Письма произвели на Марию Нуньес глубочайшее впечатление. Очень разнообразные чувства овладели ее душой. Смерть отца причинила ей невыразимую скорбь. Ах, это был такой нежный отец! Правда, он не разделял многих ее взглядов, правда, она видела в нем в некотором роде препятствие, удерживающее ее и мать в их несчастном отечестве, под тяжким гнетом преследований, в мучительной необходимости лицемерно исповедовать чужую религию, правда, только он был причиной того, что обе они не могли осуществить благороднейших побуждений и блаженнейших грез своей души, но ведь все-таки он питал к ней такую нежную, такую безграничную любовь, выражавшуюся в каждом его слове, каждом поступке. Теперь после долгих страданий он сошел в могилу, — а ей не привелось еще раз взглянуть в его потухающие глаза, еще раз пожать его остывающую руку… Навсегда, навсегда расстался он с ней — и Богу не угодно было, чтобы она услышала от него последнее слово прощания и благословения!.. Но вместе с тем охватывало ее душу чувство совершенно противоположное — чувство радости, почти восторга: ей предстояло свидеться с матерью, прижаться к ее груди… И дорогое существо было уже близко, Мария могла уже почти определить день их свидания… Стало быть, и ее мать спасена, и она освобождена от всякого страха, всяких опасностей, — и кем же? Тирадо!.. Чувствуя, как эти ощущения быстро сменяли в ней одно другое, она упрекала себя в том, что могла радоваться в такую минуту, когда понесла столь тяжкую, невосполнимую потерю. Получалось, что на могиле ее отца должны будут распуститься цветы ее счастья! Но разве это ее вина? Разве и те, и другие чувства не были одинаково естественны, одинаково законны?.. И душевная борьба ее не унималась. Когда же наконец она стала немного успокаиваться и от прошлого и будущего перешла к неопределенности настоящего, то прежде всего послала за Мануэлем. Он явился сразу. Не имея сил произнести хоть слово, громко плача, подала она ему письма… В сильном испуге и волнении принялся он читать их…

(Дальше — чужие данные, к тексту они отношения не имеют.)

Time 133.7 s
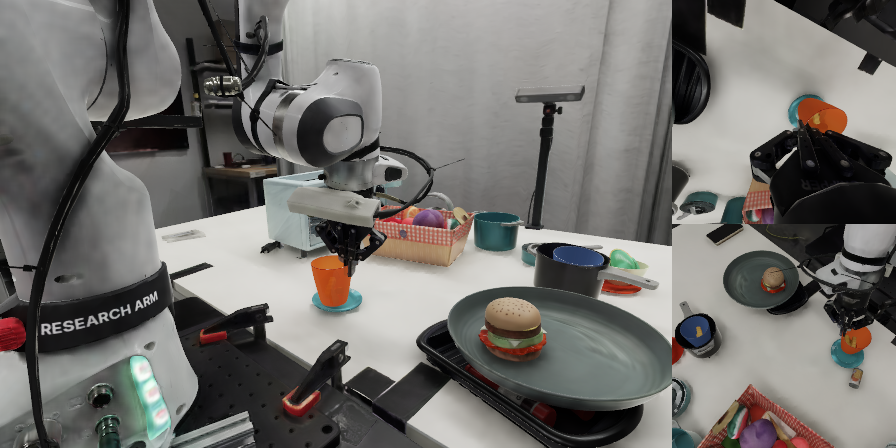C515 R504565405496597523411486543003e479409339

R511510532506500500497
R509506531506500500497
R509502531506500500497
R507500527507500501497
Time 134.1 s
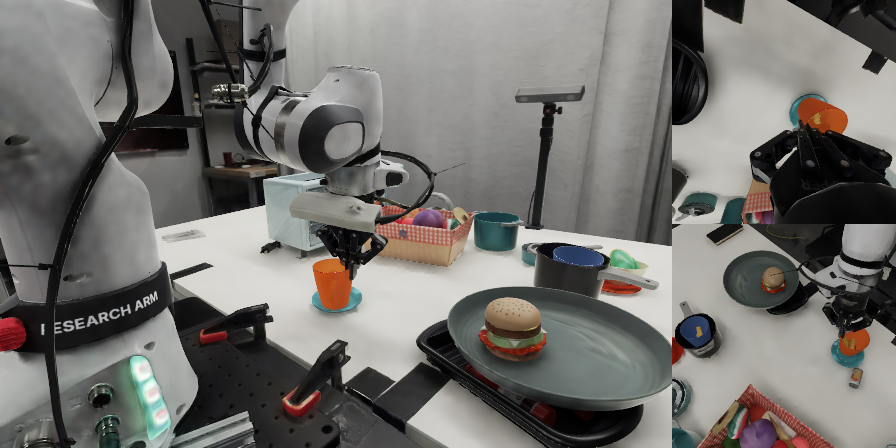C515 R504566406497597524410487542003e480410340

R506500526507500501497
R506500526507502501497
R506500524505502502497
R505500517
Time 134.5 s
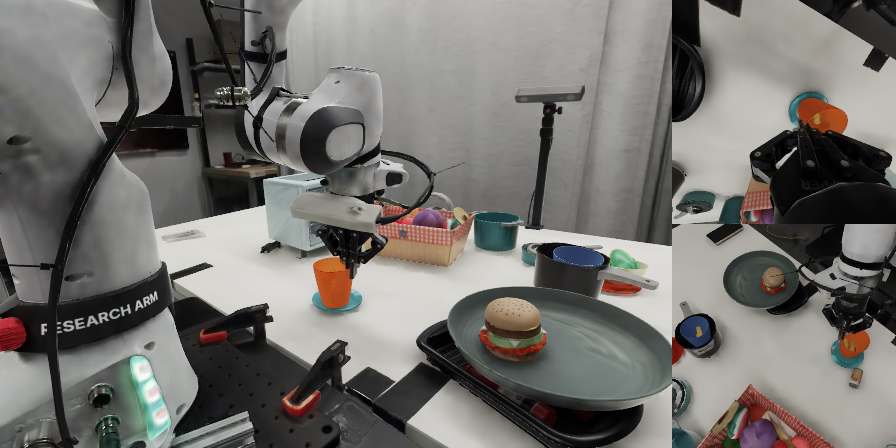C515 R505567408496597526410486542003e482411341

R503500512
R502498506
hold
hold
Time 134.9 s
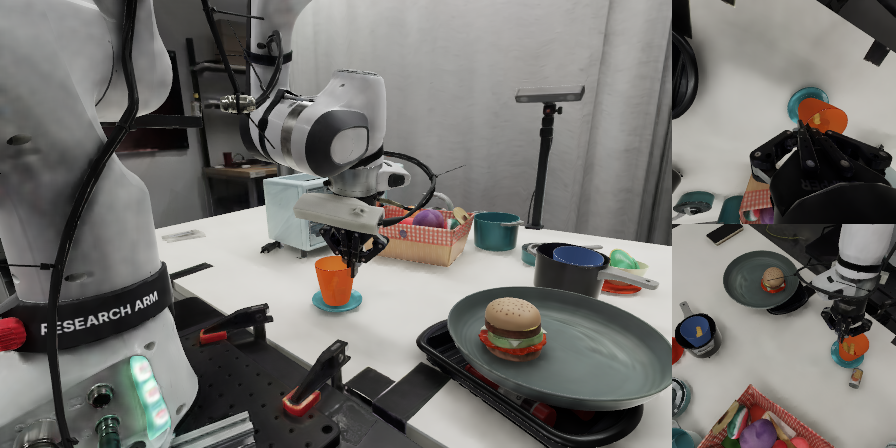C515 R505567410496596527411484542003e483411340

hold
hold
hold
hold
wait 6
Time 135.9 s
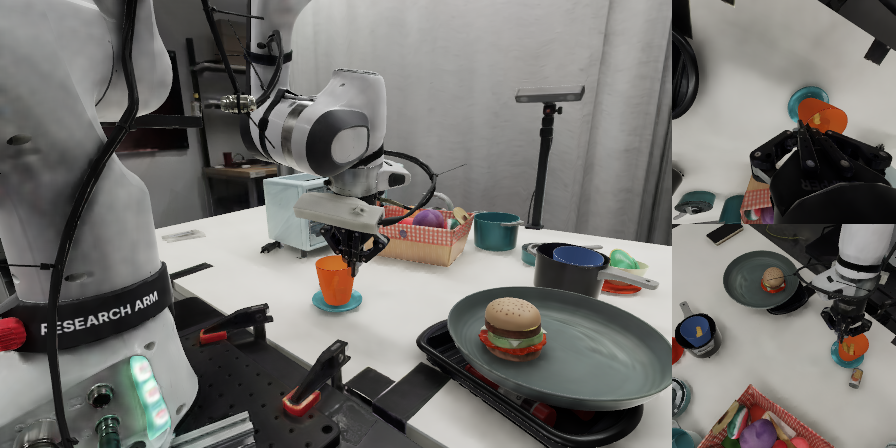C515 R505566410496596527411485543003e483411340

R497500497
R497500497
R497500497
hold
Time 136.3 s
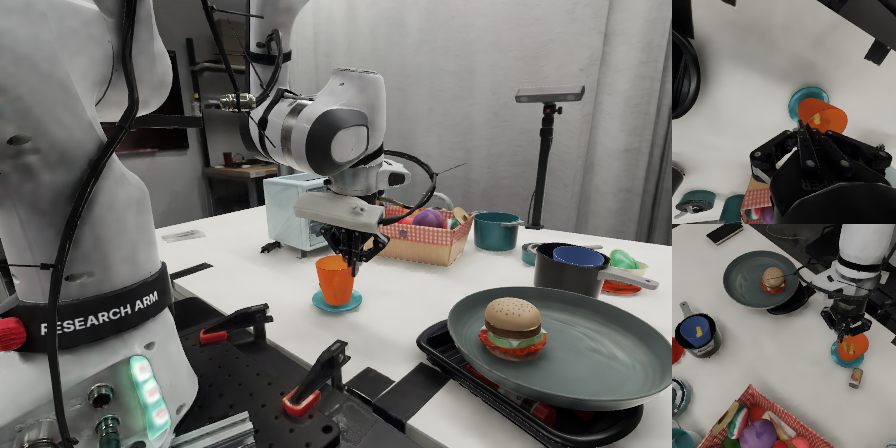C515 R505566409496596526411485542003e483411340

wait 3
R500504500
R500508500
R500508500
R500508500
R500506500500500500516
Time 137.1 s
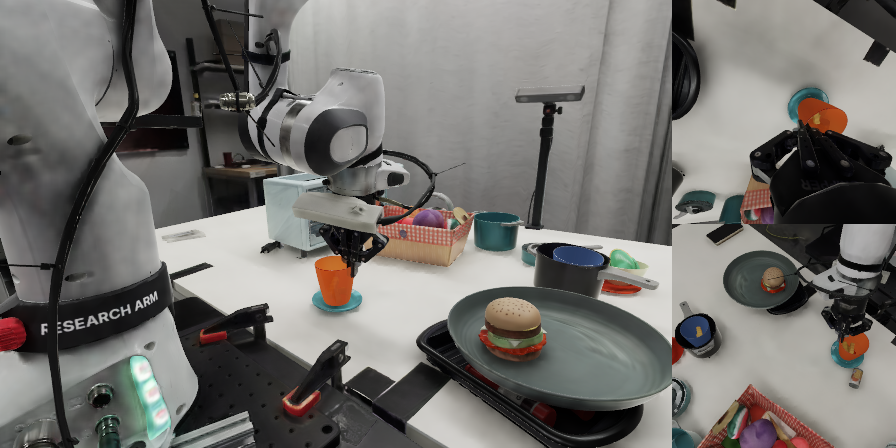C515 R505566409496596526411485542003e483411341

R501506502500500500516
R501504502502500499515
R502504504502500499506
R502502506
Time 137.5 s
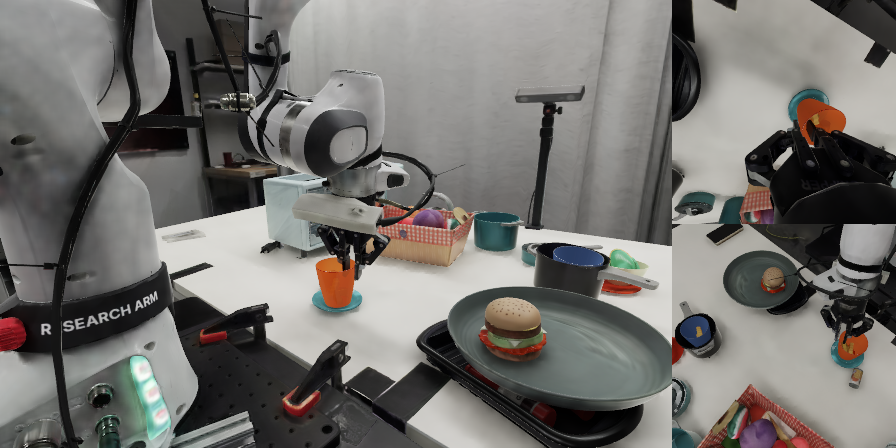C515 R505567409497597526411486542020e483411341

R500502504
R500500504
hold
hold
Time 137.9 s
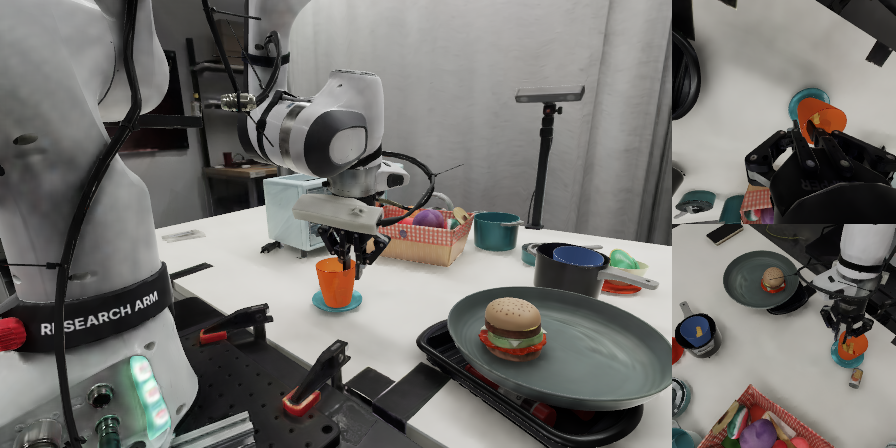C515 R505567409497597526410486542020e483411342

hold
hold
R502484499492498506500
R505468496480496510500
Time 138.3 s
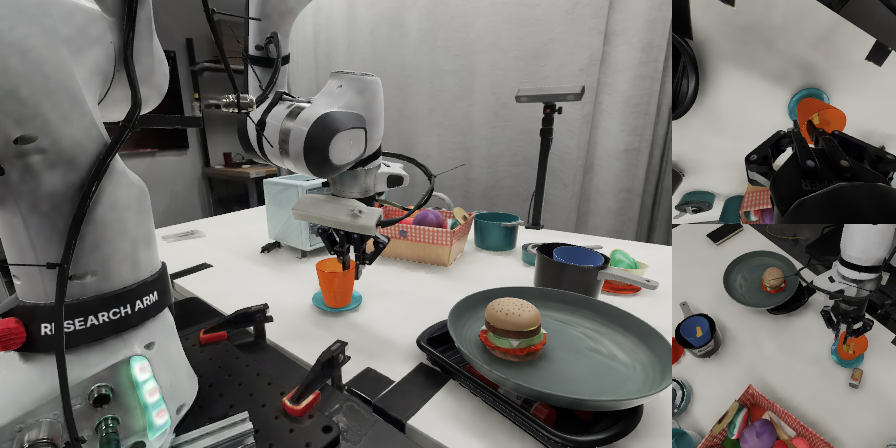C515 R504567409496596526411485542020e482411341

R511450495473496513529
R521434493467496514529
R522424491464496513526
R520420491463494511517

Брат и сестра долго оставались вместе, плакали и утешали друг друга и советовались, что им следует сделать прежде всего. Мария Нуньес желала немедленно оставить двор и найти какой-нибудь мирный приют, где она могла бы в траурном одиночестве оплакивать память об отце и ожидать приезда матери. Мануэль имел возможность исполнить ее желание: дом Цоэги был всегда для них открыт и вполне удовлетворял теперешним ее требованиям. Брат немедленно отправился туда, чтобы сделать все нужные приготовления. Мария же попросила аудиенции у королевы, и та охотно велела допустить к ней свою любимицу.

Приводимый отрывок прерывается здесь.